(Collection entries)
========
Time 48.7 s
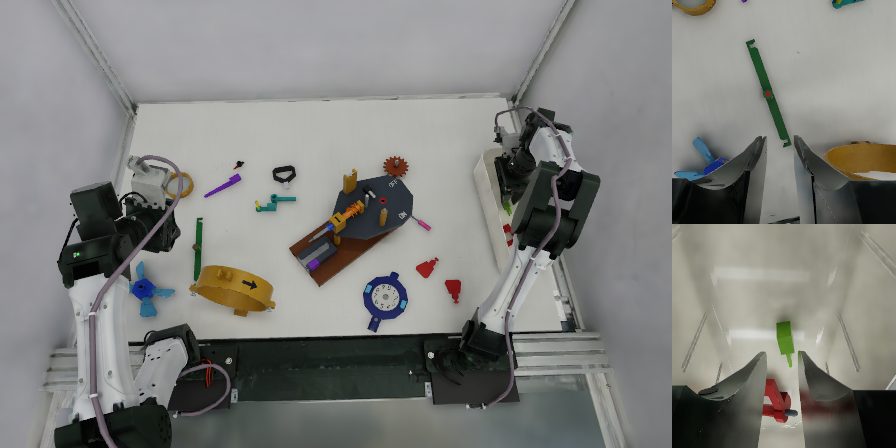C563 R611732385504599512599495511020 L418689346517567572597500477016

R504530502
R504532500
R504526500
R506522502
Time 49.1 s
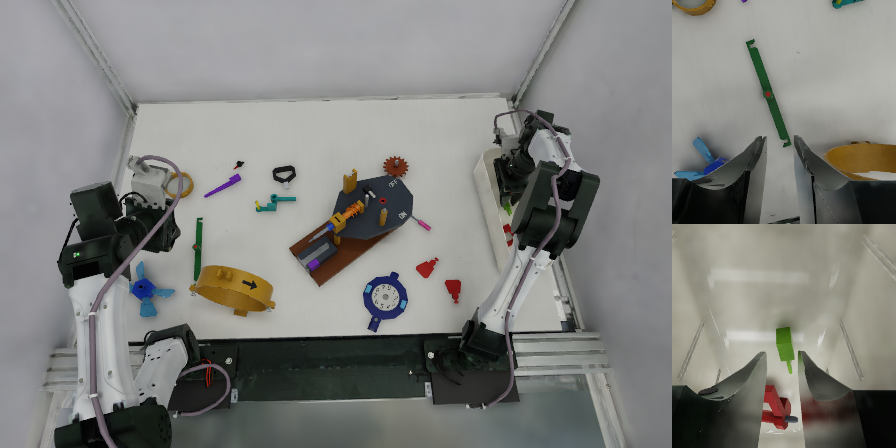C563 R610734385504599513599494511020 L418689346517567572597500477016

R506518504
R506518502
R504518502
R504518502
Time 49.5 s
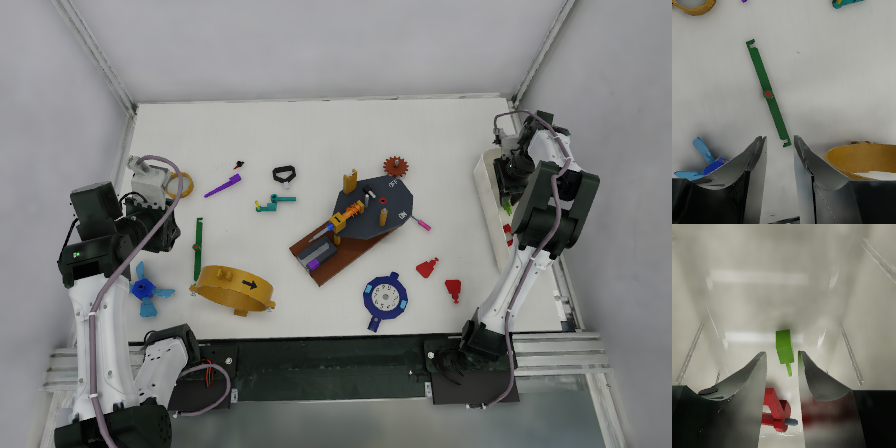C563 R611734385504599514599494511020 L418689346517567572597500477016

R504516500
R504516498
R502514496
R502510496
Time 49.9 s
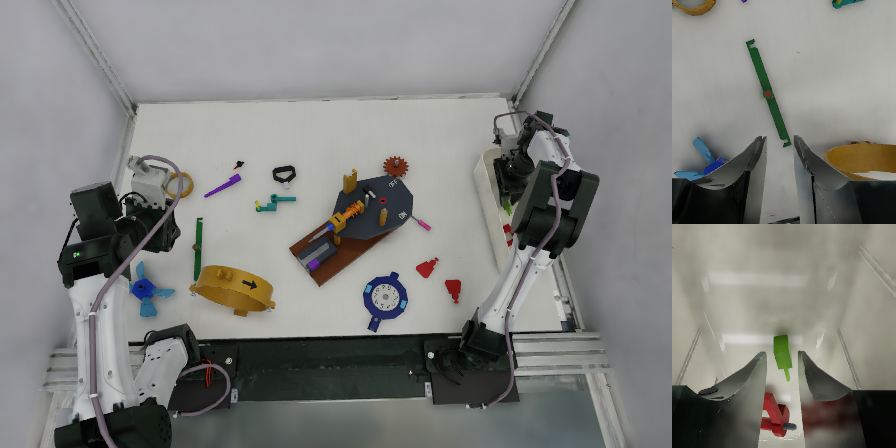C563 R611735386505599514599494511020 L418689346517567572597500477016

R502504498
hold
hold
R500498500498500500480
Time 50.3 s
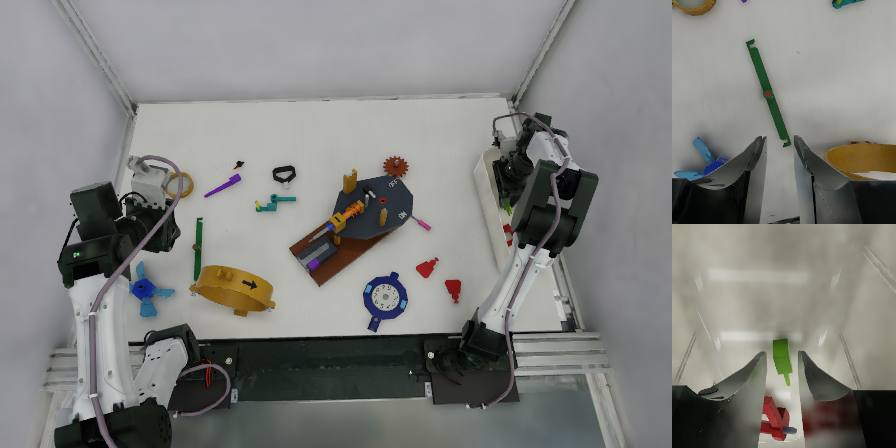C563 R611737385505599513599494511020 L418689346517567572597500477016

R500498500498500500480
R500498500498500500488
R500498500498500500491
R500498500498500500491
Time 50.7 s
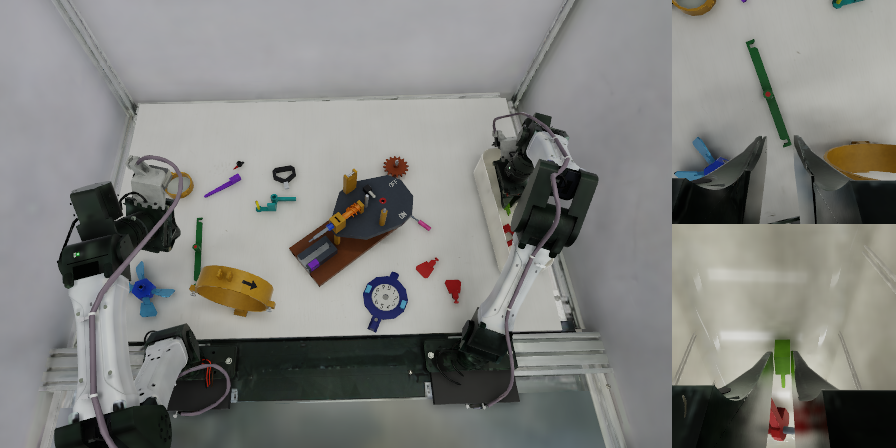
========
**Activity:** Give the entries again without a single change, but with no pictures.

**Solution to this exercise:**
Time 48.7 s
C563 R611732385504599512599495511020 L418689346517567572597500477016

R504530502
R504532500
R504526500
R506522502
Time 49.1 s
C563 R610734385504599513599494511020 L418689346517567572597500477016

R506518504
R506518502
R504518502
R504518502
Time 49.5 s
C563 R611734385504599514599494511020 L418689346517567572597500477016

R504516500
R504516498
R502514496
R502510496
Time 49.9 s
C563 R611735386505599514599494511020 L418689346517567572597500477016

R502504498
hold
hold
R500498500498500500480
Time 50.3 s
C563 R611737385505599513599494511020 L418689346517567572597500477016

R500498500498500500480
R500498500498500500488
R500498500498500500491
R500498500498500500491
Time 50.7 s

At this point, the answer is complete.